El día de la final de Alemania 1974, la CFE tuvo el tino de cortar la luz en mi colonia. Muchos años después aprendí que la emoción es el pegamento de la memoria, quizá por ello no he perdonado a la CFE y quizá por ello Cruyff está en lo correcto cuando dijo: "en cierto modo soy probablemente inmortal".

Cruzar el muro

Mi vida transfronteriza revivió esta semana en forma de una enorme burbuja. Durante varios años crucé incontables veces de Tijuana a San Diego y de regreso, una etapa marcada por una franja que separa y une dos mundos, universo contenido en la palabra frontera, límite físico y simbólico en cuyo epicentro está "la línea".

El lenguaje de la frontera es muy espacial, uno cruza, va al otro lado, se imagina allende la frontera, está acá o allá; es un transitar nunca exento de tensión, la línea es ese espacio de catarsis donde un país trata de contener a otro, una puerta de escrutinio donde las más de las veces hay que hacer largas esperas para no siempre ser recibido con cortesía. En cierta ocasión mi amigo y colega norteamericano Gary Whitlock cruzó conmigo y, ante los rudos modales del oficial gringo, me dijo: "me disculpo por mi país".

Ahora que en Estados Unidos se han despertado sentimientos racistas y antiinmigrantes, especialmente contra musulmanes y mexicanos, vale recordar que la grandeza del vecino se debe a su multiculturalidad y que los antepasados de las actuales voces intolerantes llegaron, en gran medida, huyendo de donde los hostigaban por motivos raciales. La condición humana es de memoria flaca y ante el miedo y la amenaza que ve en lo otro, construye muros, de la misma forma que muchos de nosotros vivimos amurallados en fraccionamientos residenciales con accesos controlados.

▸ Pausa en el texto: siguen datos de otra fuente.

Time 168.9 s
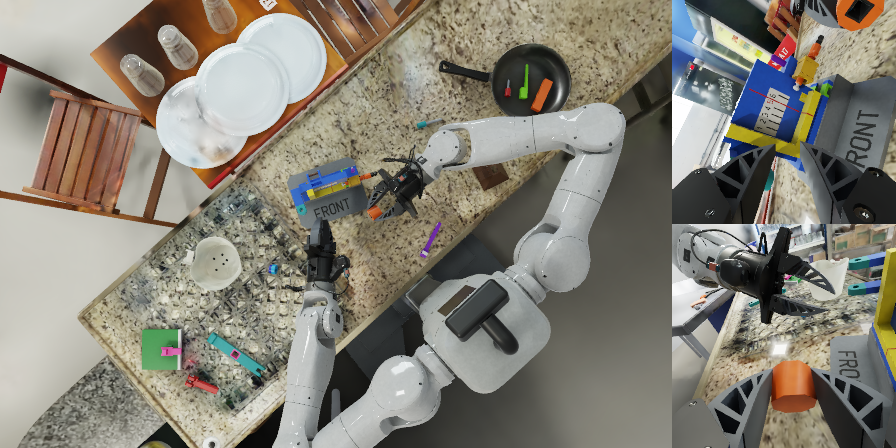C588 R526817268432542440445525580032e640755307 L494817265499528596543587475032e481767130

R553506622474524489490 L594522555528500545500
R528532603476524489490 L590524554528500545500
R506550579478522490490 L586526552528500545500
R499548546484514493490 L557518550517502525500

En la frontera norte conocí a José Manuel Valenzuela. De él aprendí la concepción de frontera como ruptura. A partir de la pérdida de los territorios del norte se habla de mutilación territorial, la frontera se vuelve una herida abierta, una fractura que no sana. Ruptura y pérdida, argumenta Valenzuela, son elementos constituyentes del concepto de frontera y dan pie a múltiples estereotipos fronterizos. Por eso el muro al que alude Trump genera tanta efervescencia. Las prácticas divisionistas deben combatirse con información y sensibilizando a los actores sobre las consecuencias adversas (para ellos) de su voto, información que cambie la percepción (y por ende la realidad) de lo que muchos piensan sobre México (por cierto, ¿qué espera el gobierno mexicano para lanzar una campaña mediática en EU?).

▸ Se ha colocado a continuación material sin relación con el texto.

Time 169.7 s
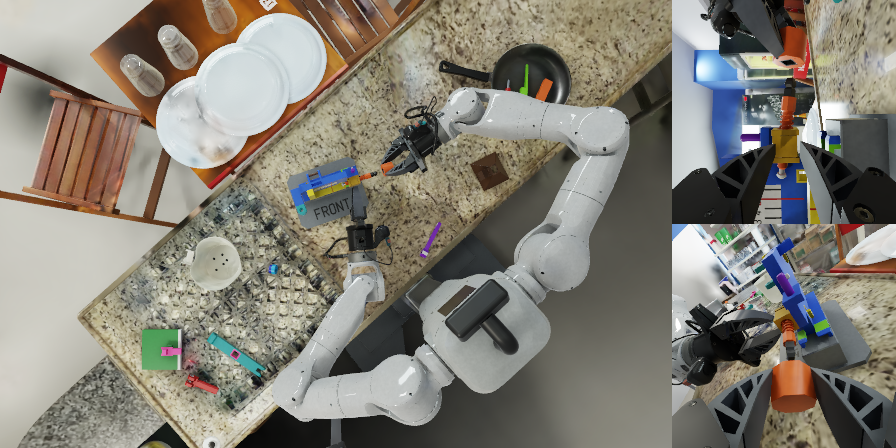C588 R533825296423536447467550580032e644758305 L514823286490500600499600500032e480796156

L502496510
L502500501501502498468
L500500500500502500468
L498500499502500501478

Conocí también a Norma Iglesias, profesora del Departamento de Estudios Chicanos de la Universidad Estatal de San Diego, quien de muchas formas me abrió los ojos para entender la frontera. En 2008 coordinó un proyecto entre México, Estados Unidos y Francia, para conocer la forma en que niños norteamericanos y mexicanos, cada quien en su país, percibían la frontera y lo que había más allá de ella. Parte de los hallazgos puede verse en dos cortometrajes animados que los niños crearon, Wacha el Border y Beyond the Border, donde se retrata la percepción del otro en función de las creencias y los discursos sociales, que no siempre coinciden con la realidad, pero que para quienes la interpretan, es la realidad.

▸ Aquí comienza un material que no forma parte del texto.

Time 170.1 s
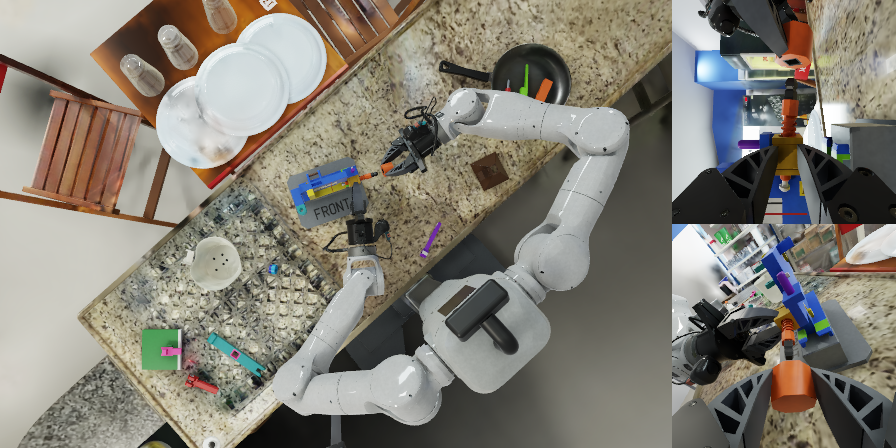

Hace unos días aterricé en Tijuana y 10 minutos después de bajar del avión estaba en territorio norteamericano, como si el aeropuerto estuviera del otro lado. Usé el nuevo puente de cruce transfronterizo CBX. Fue mágico. Caminé por la soledad de un largo pasillo iluminado, como un espacio de ciencia ficción donde oficiales norteamericanos me recibieron con inusitada amabilidad (hasta llegué a pensar que seguía en México, pero el retrato de Obama en la pared fue más que elocuente). Gary, te hubieras sentido muy orgulloso de tu país. Fue como si la frontera se borrara. La dinámica binacional Tijuana-San Diego genera grandes beneficios a los dos países, su narrativa debe inspirar el que deje de verse al otro como amenaza para verlo como recurso.

En Wacha el Border, unos niños mexicanos van de San Diego a Tijuana en una enorme burbuja que flota sobre la frontera, en la línea hay una placa que dice: "Aquí estaba el muro fronterizo México-E.U.A. El muro fue demolido el 19 de Diciembre del 2019".

Muchas veces he cruzado la frontera, nunca antes había cruzado un muro.